ADE → Omniscol migration (higher education)

  1. ADE (Adesoft), often in its ADE Campus version, is widespread in higher education. The migration primarily concerns scheduling; the synchronization with the information system (Apogée, Pegase, Aurion, UNIT4) still has to be reconfigured on the Omniscol side.

  2. Retrieving the ADE data: programs, instructors, rooms, activities (with type, duration, repetitions, cap). ADE presents this data as configurable lists (Listing views) that you print or export via the Print menu. An iCal feed must first be converted into a spreadsheet table (the import does not read iCal). If you schedule on precise dates, preserve that aspect too.

  3. Initial mapping: ADE and Omniscol have compatible models but different naming conventions. Prepare the files according to the Omniscol template (see Preparing your data for a mass import). Think through the granularity of the student groups (half-promotions, utility groups) from the start — that is the tricky point in higher education.

  4. Import from a spreadsheet into a test timetable: instructors, programs, subjects, rooms, then activities (see Mass import of courses from a spreadsheet). The course spreadsheet has no external-identifier column; for future reconciliation with your information system, plan on the external synchronization instead (see Synchronization with external systems).
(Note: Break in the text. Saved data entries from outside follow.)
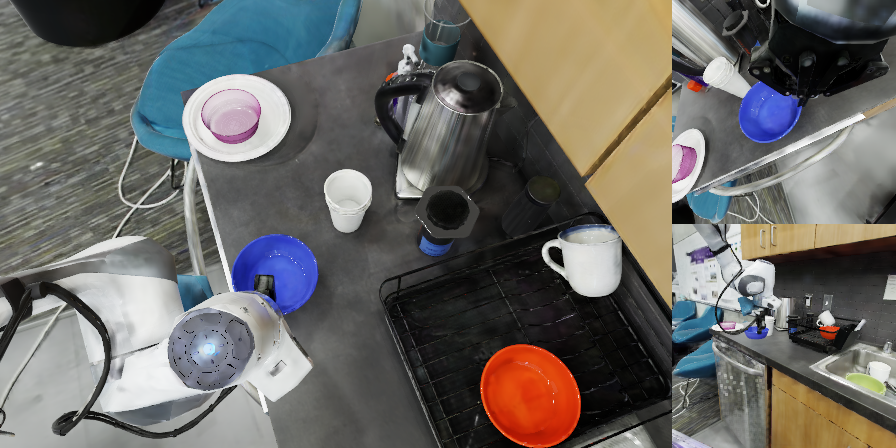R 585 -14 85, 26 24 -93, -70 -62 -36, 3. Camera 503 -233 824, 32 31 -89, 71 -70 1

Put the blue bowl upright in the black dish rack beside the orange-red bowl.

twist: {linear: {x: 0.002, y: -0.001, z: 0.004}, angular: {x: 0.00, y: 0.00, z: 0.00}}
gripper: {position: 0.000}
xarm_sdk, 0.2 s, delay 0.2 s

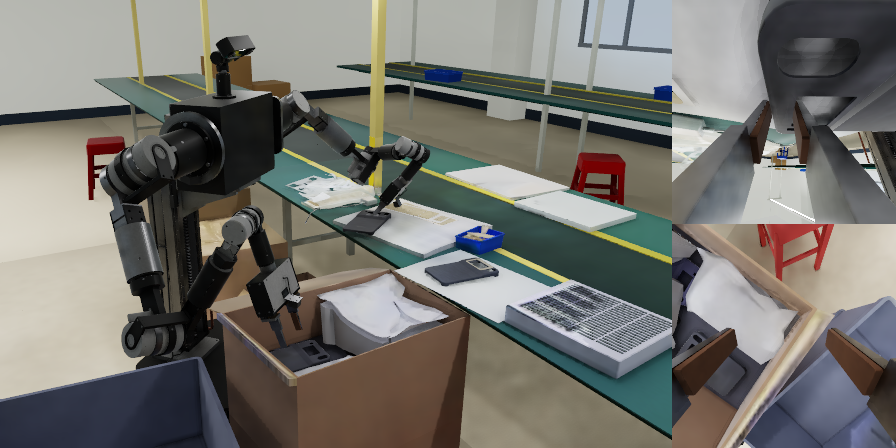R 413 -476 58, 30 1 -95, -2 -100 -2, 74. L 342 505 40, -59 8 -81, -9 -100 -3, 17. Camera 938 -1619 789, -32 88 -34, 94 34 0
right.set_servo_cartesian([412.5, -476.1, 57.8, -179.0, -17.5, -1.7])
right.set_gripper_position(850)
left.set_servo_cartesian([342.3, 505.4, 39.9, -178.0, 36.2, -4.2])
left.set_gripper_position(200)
  5. Rebuilding the links: multi-program alignments (the activity associations on the ADE side), alternations, half-promotion divisions. Also revisit the rooms left as "free choice" by letting the algorithm assign them (through a shared specialisation if needed). ADE and Omniscol do not use exactly the same primitives — count on a manual finishing pass.
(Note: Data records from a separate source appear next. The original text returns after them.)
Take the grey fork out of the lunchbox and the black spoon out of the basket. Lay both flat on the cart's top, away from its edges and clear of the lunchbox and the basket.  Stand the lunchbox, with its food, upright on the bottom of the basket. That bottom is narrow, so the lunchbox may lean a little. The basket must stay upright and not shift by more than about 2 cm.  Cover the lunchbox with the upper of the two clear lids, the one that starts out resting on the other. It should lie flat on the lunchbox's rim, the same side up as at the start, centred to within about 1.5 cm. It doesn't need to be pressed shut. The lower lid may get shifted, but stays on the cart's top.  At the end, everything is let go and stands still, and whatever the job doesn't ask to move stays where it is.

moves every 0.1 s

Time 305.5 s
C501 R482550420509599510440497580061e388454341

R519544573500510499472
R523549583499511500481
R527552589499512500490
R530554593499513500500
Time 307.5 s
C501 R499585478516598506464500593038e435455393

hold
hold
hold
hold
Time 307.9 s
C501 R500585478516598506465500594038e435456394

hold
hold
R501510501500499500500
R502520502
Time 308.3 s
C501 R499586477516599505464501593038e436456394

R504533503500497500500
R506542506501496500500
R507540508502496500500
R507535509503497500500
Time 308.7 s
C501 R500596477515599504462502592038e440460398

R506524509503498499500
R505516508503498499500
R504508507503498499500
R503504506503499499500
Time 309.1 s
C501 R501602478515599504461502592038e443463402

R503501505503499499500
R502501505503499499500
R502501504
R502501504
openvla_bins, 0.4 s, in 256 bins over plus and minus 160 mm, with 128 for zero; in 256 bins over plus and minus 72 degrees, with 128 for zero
    If ADE scheduled on precise dates, use the Omniscol calendar mode (included in Premium) to preserve that behavior (see Calendar mode).

  6. Test generation in Omniscol to validate feasibility. Diagnostic, fixes, iteration. The more you test before the switchover, the less you fix afterwards.

  7. Reconfiguring the information system: if ADE was synchronized with Apogée, Pegase, Aurion or UNIT4, you will have to reconfigure that synchronization on the Omniscol side via the API (see Omniscol API) or the synchronization with external systems (see Synchronization with external systems). For Aurion specifically, see integrations.aurion — 3 possible modes.